IV.C. Equality: Choosing without Preferring

The value of equality was almost commonly recognized in international documents as a guiding principle for the allocation of the COVID-19 vaccine. WHO SAGE framework includes equal respect (consisting of recognition and treatment of all human beings as having equal moral status and particular interests as deserving of equal moral consideration) in the list of six principles relevant for the vaccine distribution, while the EU Strategy for COVID-19 vaccines mentions equitable access for all in the EU among three main objectives for the EU policy. Furthermore, some theorists96 place a special emphasis on equality in this context. In all these cases the principle of equality was distinguished from the prioritarian standard and refers to ex ante equality, that is, to an equal chance of some vaccine-related benefit (what does not necessary imply an ex post equality, that is, equality in terms of outcome, eg vaccination uptake or COVID mortality).

In many papers about the allocation of rare healthcare resources, the principle of equality is understood formally as the requirement to distribute some goods on the basis of the ‘first-come, first-served’ or by chance (ie by lottery).97 Harris98 mentions an amendment to these two rules that would allow people the option of giving away their equal priority to others. Most authors reject the ‘first come, first serve’ approach, considering it inferior to lotteries. The main reason for this is that the ‘first come, first serve’ approach may unacceptably exacerbate inequalities, ie may benefit people who are resourceful and socially privileged to be the first in lines. Schmidt99 even calls the rule ironically let-me-use-my-connections-and-pointy-middle-class-elbows approach.100 Moreover, some authors argue that waiting time is not intrinsically morally significant.101

It has been argued that the random distribution of deficit healthcare resources has many practical advantages: it supports an equal claim to scarce resources, prevents small differences from drastically affecting outcomes, is simple, and does not require any knowledge about recipients from a decision maker. In the context of treatment during the recent pandemic, Harris,102 who treats equality as the main relevant value in many healthcare contexts, suggested that ‘choosing without preferring’ is the only morally justified way of distributing scarce healthcare resources, that is, choosing between lives without doing so in a way that shows a preference for the life or person chosen. Developing his previous ideas on this topic, he argued that this is the only method that counts every person for one and none for more than one: ‘so long as we each wish to live out the rest of our lives, however long that turns out to be, then if we do not deserve to die, we each suffer the same injustice if our wishes are deliberately frustrated, and we are cut off prematurely’.

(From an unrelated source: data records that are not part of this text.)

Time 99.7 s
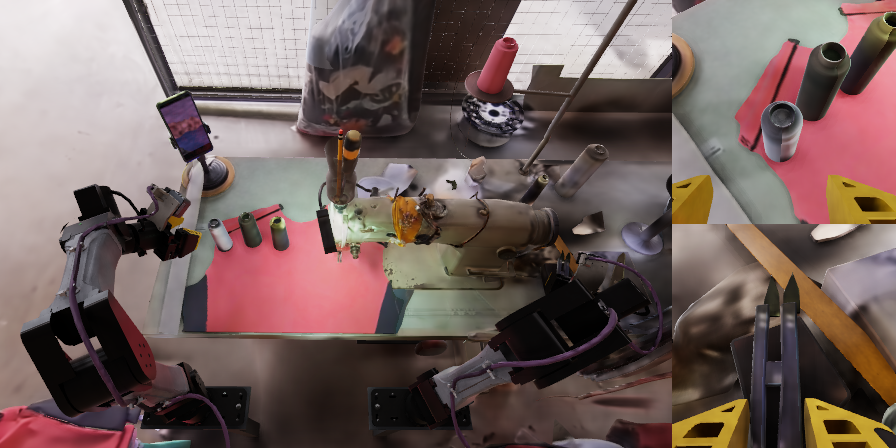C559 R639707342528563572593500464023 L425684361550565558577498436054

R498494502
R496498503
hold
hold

Harris assumes that every other distribution except the ‘choosing without preferring’ approach would be ‘insulting’ because it would treat people’s lives as ‘worthless’ (in the sense that they would be ‘worth less’ than those of others). According to this reasoning, any allocation rule other than equalitarian must implicitly assume judgments of comparative valuing between lives, which, in fact, is morally impermissible. Although he speaks about treatment, it seems, at first sight, that an analogical argument could be applied to prevention, that is, vaccinations should be randomly assigned among individuals, no matter how vulnerable they are, that is, how high IFR or ROI some of them may have. However, surprisingly, in the context of vaccination he resigns from this categorical stance and allows to prioritize such distribution of vaccines that prioritize ‘the most vulnerable to COVID-19 until there is sufficient supply for all’.103 This proposal resembles earlier approaches that tried to mix an egalitarian approach with some utilitarian components, for example, a weighted lottery approach where, every candidate for life-saving treatment would have some chance in competition with every other candidate, but those who stood to gain more life years would have greater chances.104

In the debate on COVID-19 vaccines, a weighted lottery allocation approach was conditionally defended by Schmidt.105 However, he grounded his argument not in equal chances, but in priority for the underprivileged that should reflect different levels of underlying disadvantages, both health and not-health related. In practice, Schmidt106 postulates the use of weighing based on measures such as the Area Deprivation Index (ADI), which combines income, education, employment, and housing quality data to rank neighborhoods by socioeconomic status disadvantage.107 Alternatively, a categorized priority system mentioned in the previous section108 could reserve some percentage of vaccines in every stage of the vaccination schedule to be distributed randomly (either in equal chance or weighted lottery).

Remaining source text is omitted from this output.